- The University of Michigan’s consumer-sentiment index fell to 90.7 in January, well below expectations of 96.4.
- It was the lowest consumer-confidence reading since October 2016.
- Americans cited the government shutdown, President Donald Trump’s tariffs, and the recent stock-market sell-off as reasons for their worries.
Americans are starting to get worried about the future of the US economy, and they’re listing President Donald Trump’s policies as a big part of their concerns.
The University of Michigan consumer-sentiment index fell to 90.7 in January, down from 98.3 in December and the lowest reading for the index since October 2016. The index also came in well below economists’ expectations of 96.4.
The forward-looking consumer-expectations index, which asks people about their view of the economy in the year ahead, sank to its lowest level since mid-2014.
According to Richard Curtin, the chief economist of the survey, recent policy changes in Washington, DC, contributed to the fall in consumer confidence.
“The loss was due to a host of issues including the partial government shutdown, the impact of tariffs, instabilities in financial markets, the global slowdown, and the lack of clarity about monetary policies,” Curtin said in a press release.
Following the election of Trump, Republicans’ outlook on the economy soared – pulling up the whole index. But that sudden upswing in prospects is starting to fade, dragging the index with it.
As an example of concerns about Trump and the government, fewer people are telling the Michigan surveyors about the positive effects of policy.
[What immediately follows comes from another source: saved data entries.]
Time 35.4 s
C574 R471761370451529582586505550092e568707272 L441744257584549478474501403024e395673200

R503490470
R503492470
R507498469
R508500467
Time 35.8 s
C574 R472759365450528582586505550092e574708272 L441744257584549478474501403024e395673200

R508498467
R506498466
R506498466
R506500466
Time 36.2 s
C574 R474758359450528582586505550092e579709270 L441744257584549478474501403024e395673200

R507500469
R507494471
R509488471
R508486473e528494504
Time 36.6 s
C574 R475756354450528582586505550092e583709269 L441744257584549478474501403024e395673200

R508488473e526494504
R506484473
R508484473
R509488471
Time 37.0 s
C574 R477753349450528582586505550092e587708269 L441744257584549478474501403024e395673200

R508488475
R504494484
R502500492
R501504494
The per cent of respondent making positive comments on government economic policy fell below 10% for the first time since Trump’s election.
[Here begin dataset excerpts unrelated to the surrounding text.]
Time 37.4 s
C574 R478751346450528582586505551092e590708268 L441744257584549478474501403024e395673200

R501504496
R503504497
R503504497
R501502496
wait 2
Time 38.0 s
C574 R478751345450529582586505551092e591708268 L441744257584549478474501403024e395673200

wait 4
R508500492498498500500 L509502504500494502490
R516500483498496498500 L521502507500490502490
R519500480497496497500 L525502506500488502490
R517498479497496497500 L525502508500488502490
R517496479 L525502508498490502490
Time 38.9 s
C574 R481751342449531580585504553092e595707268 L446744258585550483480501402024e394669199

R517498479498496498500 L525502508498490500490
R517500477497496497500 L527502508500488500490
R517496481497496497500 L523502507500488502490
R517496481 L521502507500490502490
“Consumers judged recent news as the least favourable they had heard about the economy since late 2011,” Curtin said. “Negative references to government policies were cited nearly four times as frequently as positive mentions. These negative references included the shutdown and taxes, both mentioned by about one-in-ten, and tariffs, mentioned by 30%.”
While the sentiment drop is certainly worrying, Curtin said the survey did not reveal all bad news. The relative strength of Americans’ personal finances helped to blunt the otherwise glum report.
“While the January falloff in optimism is certainly consistent with a slowdown in the pace of growth, it does not yet indicate the start of a sustained downturn in economic activity,” he said. “It is the strength in personal finances that will continue to support consumption expenditures at favourable levels in 2019.”
Thomas Simons, the senior money-market economist at Jefferies, also took a positive spin on what was a bad report. Simons cited the temporary nature of many of the problems cited in the report.
“The equity market volatility that prevailed throughout December seems to have moderated, the ongoing government shutdown will eventually be resolved (we think), and concerns about the Fed raising interest rates too quickly has abated due to their recent talk about exercising ‘patience’ and characterising rates as currently being close to neutral,” he said.